An article on memory management for mulithreaded programs would be appreciated as well.
While your thread data pointer d is pointing into a shared memory space, unless you increment that pointer to try and read from or write to an adjoining thread data element in the shared memory space array, you're basically dealing with localized thread data. Also the value of args is local to each thread, so in both cases if you are not incrementing the data pointer itself (i.e., you're never calling something like d++, etc. so that you're pointing to another thread's memory), no mutex is needed to guard the memory "belonging" to your thread.
Also again for your thread ID, since you're only writing that value from the spawning thread, and then reading that value in the actual spawned thread, there is no need for a mutex or synchronization mechanism ... you only have a single producer/consumer for the data. Mutexes and other synchronization mechanisms are only needed if there are multiple threads that will read and write the same data location.
CPUs have caches. Reads come from caches, so each CPU/core can read from its own cache, as long as the corresponding cacheline is SHARED. Writes force cachelines into EXCLUSIVE state, invalidating the corresponding cachelines on other CPUs.
If you have an array with a member per thread, and there are both reads and writes to that array, you may want to align every member to a cacheline, to avoid false sharing.
memory read to the same area in different thread to the same memory isn't a problem in shared memory systems (write is another matter, the pertinent area is the cache line: 64-256 bytes depending on the system)
I don't see any reason for which getting the thread_id should be a synchronized operation. (And you can feed your thread with any id meaningful for you, it can be simpler than getting a meaningful value from an abstract id)
Coming from CUDA probably let's you think to complicated.
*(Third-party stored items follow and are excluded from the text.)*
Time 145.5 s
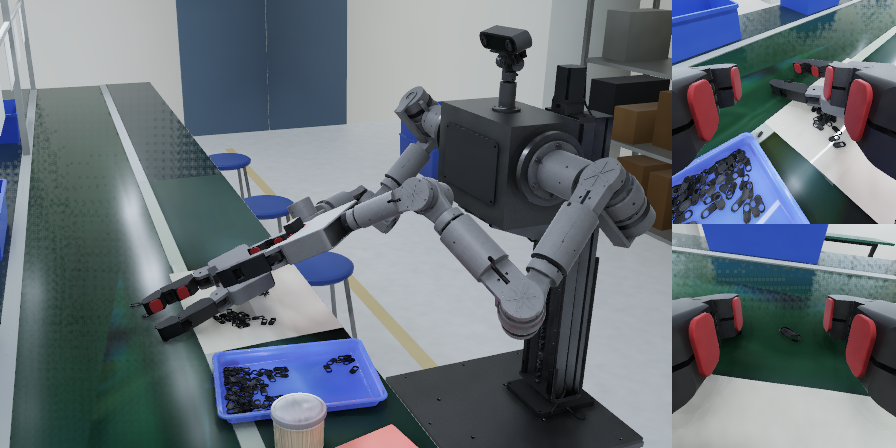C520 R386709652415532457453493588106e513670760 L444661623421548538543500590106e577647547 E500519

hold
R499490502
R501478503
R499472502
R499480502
POSIX threads are much simpler. Basically what you are doing should work, as long as you are only reading in the shared array.
Also, don't forget that CUDA is a dismemberment of C++ and not on C, so some things might look different from that aspect, too. E.g in your code the habit of casting the return from malloc is generally frowned upon by real C programmers since it can be the source of subtle errors, there.